Post Oral Presentation

This post arts dialogue reflection is broken up into two parts. I reflect, first, after having given the presentation, and then secondly, after having a discussion about it with artists who attended the presentation. The reflection occurs in this manner because those components themselves had to be broken up; the discussion happened a week after the presentation was delivered because the agenda ran over in the first call.


Post-Presentation

After having conducted the arts dialogue, I realized in retrospect that a misstep perhaps was not taking Watson’s advice and including the theoretical frameworks and other literature and sources that have been guiding the project. I only felt this after having discussed the project that I may have missed an opportunity to root the project in something larger, perhaps even something more germane to our current socio-political circumstance.

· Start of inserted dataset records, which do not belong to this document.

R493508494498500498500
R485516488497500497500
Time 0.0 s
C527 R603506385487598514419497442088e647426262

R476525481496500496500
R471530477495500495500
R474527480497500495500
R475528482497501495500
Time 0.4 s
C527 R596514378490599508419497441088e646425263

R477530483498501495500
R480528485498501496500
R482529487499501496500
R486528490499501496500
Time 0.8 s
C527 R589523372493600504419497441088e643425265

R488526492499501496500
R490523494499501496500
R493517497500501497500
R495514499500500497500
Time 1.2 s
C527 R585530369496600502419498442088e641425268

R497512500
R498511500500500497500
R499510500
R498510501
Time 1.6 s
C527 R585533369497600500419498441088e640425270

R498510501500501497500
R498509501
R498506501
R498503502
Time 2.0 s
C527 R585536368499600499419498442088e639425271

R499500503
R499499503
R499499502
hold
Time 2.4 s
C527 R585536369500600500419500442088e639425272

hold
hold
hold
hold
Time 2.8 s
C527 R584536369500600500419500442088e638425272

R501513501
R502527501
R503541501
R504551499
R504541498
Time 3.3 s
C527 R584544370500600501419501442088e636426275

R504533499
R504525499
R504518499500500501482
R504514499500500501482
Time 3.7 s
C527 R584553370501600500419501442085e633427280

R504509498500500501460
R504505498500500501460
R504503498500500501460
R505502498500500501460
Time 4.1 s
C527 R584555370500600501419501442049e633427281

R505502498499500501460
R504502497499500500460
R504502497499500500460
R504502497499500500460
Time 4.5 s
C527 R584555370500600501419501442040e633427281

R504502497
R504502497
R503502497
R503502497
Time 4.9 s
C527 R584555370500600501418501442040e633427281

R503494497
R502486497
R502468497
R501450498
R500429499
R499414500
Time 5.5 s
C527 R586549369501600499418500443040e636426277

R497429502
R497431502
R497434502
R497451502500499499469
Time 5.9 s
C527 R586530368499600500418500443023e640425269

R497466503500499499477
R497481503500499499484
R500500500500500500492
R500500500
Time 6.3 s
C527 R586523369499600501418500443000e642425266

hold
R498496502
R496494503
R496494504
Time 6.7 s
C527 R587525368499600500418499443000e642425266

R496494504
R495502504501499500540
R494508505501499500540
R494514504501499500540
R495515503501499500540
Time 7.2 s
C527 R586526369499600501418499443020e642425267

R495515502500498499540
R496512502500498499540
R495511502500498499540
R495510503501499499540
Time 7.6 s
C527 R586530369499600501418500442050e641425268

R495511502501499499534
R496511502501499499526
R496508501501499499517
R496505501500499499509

In reviewing the requirements for the Arts Dialogue as outlined in the doctoral handbook, I also began to wonder if I misunderstood or misinterpreted the assignment, and took more of an approach of conducting an event rather than presenting on the project. If I had been able to conduct the full event as outlined in my original plan, I wonder if I would have felt this way. I would have been able to engage the audience in a deeper way, really rooting them in the work through a visceral and embodied experience, and I would have been able to talk about the project and how I’ve come to develop the experiences that we would have shared in together. The virtual presentation was one/sixth of the time of the original plan, and thus much less content delivery.

Despite this, I think the presentation was received well. Some answered the question about what they remembered being in the Declaration of Independence, calling out its hypocrisy, exclusivity and thus irony. Everyone participated in the silent prompt to respond to what they think, or would draw, when they think of justice or freedom: love; a heart filled in with pen ink; fighting on behalf of other people; voting; a drawing of the scales of justice; agency; childlike joy. This is what this particular group of artists envisions of justice and freedom. And to the final participatory invitation, what is one action you can take to make someone else feel like they belong, one filmmaker shared her vow to use this current moment to become fluid in sign language to be better in solidarity with the deaf community.

This amount of thoughtful engagement in a digital presentation demonstrates the relevance of the project as well as the potential potency of the participatory elements that will be crucial to both the development and action of the play.


Post-Discussion

Before coming back together and having a discussion around my presentation, I shared with the group two prompts for feedback based on choreographer Liz Lerman’s Critical Response process: What resonated with you about the project and What questions/curiosities do you have? What was unclear? Additionally, I asked for further suggestions of related work, literature, and research they thought I should be connected to.

I certainly left that discussion with a list of resources that may be relevant to the project, some of which are already on my radar, but some that were not, including “The Declaration of Sentiments” from the First Women’s Congress in 1848 and a more contemporary collection of essays, songs, and other responses entitled “Why Freedom Matters.”

People didn’t initially respond with questions, but once they emerged some were about the nature of participation in the play. This made me think that perhaps most people don’t really have a reference for participatory theater, and now I feel I will try to do a better job at explaining what it is or how it works in future such presentations to folks who may not be familiar.

Another question that came up in the discussion was about who the intended audience is for the play, and this is something I’m still grappling with. Is it for the marginalized folks who are at this piece’s center, or is it for folks who still have not prioritized their freedom or recognized fully their personhood? Is it for people to be allies? And if it is for those black, queer, trans folks, how might it avoid preaching only to them at the risk of alienating people in positions of power, white, cis, straight men? If I’m honest, I’m not sure that I care about alienating them, but this points out a strategy that the project has yet to refine. I think it is for the people that it’s about first, but secondly, I do hope that it reaches people who are outside of that. One activism/organizing exercise I'm reminded of now is to analyze the stakeholders, to identify those with the highest interest and the highest power to do something about the issue. As a piece of activism, is the play an action against something, or can it be activism for and within something? This question I’ve been asking since the beginning comes back to mind.

Appreciations included the project’s nod towards afro-futurism (something I want to incorporate more intentionally), its invitation to rewrite the past to inform the future, and that it seemed to provide a beacon of hope. Other reflections were about how the project reminded one artist of the slow but eventual process of justice, and another of what wars and battles the initial declaration led to, and what its omissions instigated. I’m intrigued to keep investigating this notion, or question of how to deal with the things that get left out, and I think it’s central to some of the major questions of the project itself. How can we practice and dare to declare freedom without infringing upon other’s? How can a mere document include protections for all? What happens when we omit, whether consciously or unconsciously, and how might we navigate that in community? These are questions I hope participants continue to engage with as the project advances.